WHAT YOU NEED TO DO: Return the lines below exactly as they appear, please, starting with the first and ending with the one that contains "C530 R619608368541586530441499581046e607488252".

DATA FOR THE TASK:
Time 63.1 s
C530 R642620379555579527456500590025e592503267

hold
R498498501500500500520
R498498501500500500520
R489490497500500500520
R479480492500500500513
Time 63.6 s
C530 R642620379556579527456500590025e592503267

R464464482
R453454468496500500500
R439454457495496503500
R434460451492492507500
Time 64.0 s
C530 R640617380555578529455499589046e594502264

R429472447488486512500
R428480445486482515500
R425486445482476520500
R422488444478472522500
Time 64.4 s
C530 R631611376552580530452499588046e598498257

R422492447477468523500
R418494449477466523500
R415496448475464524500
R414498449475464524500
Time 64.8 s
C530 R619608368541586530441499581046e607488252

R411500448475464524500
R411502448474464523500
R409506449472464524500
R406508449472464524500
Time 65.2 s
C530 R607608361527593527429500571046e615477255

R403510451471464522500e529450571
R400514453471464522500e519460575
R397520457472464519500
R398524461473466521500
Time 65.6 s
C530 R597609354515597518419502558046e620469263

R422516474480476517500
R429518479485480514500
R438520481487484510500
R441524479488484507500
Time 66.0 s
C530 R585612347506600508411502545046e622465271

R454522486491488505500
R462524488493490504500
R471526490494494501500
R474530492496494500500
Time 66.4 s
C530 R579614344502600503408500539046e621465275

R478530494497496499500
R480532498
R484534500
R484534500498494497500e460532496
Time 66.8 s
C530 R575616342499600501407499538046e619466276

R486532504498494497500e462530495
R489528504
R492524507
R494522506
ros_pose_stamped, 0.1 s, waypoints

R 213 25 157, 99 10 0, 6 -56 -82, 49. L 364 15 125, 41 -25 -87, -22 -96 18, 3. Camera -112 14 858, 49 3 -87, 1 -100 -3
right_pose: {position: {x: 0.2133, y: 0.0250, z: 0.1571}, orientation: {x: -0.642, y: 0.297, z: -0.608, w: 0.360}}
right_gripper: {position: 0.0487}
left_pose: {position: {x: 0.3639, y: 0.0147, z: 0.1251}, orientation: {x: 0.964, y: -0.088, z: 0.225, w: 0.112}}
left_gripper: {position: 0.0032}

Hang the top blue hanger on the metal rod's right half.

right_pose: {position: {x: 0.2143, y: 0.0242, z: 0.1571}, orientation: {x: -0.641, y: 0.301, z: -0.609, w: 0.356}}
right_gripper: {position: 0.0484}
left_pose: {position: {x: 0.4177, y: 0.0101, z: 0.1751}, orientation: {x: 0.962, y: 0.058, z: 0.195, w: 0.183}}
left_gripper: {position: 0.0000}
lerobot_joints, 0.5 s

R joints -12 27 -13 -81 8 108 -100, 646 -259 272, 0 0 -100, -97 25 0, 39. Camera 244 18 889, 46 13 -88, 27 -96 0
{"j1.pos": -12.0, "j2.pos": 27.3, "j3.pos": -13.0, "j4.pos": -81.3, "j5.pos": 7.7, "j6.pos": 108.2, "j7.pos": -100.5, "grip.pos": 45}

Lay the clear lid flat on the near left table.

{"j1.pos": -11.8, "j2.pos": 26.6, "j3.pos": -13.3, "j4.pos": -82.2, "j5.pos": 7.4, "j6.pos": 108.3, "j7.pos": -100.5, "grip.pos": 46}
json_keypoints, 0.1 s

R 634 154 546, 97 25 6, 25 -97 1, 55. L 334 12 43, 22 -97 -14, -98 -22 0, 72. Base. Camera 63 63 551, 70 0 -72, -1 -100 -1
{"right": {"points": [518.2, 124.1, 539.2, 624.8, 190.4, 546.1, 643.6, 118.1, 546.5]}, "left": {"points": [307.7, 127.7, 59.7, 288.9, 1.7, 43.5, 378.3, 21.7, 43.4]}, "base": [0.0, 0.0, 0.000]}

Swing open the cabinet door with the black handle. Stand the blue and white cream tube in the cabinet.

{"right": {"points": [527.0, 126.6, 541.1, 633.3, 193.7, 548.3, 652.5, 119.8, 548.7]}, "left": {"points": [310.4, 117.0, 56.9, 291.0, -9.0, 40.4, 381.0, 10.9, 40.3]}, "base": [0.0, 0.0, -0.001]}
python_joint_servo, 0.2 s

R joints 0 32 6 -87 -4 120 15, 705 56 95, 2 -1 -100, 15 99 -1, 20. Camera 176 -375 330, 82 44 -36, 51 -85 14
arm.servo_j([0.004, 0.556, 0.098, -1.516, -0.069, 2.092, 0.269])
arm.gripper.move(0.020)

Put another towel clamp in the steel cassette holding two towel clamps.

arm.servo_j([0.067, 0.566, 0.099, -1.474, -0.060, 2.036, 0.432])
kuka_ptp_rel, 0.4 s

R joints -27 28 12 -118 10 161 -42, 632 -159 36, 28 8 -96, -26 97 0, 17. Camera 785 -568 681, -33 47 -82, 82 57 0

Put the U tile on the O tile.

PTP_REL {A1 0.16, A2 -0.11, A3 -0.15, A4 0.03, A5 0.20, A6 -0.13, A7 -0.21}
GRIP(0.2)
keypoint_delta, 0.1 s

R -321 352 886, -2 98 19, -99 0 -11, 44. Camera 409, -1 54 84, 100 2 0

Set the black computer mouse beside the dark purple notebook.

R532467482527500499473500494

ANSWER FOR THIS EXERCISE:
Time 63.1 s
C530 R642620379555579527456500590025e592503267

hold
R498498501500500500520
R498498501500500500520
R489490497500500500520
R479480492500500500513
Time 63.6 s
C530 R642620379556579527456500590025e592503267

R464464482
R453454468496500500500
R439454457495496503500
R434460451492492507500
Time 64.0 s
C530 R640617380555578529455499589046e594502264

R429472447488486512500
R428480445486482515500
R425486445482476520500
R422488444478472522500
Time 64.4 s
C530 R631611376552580530452499588046e598498257

R422492447477468523500
R418494449477466523500
R415496448475464524500
R414498449475464524500
Time 64.8 s
C530 R619608368541586530441499581046e607488252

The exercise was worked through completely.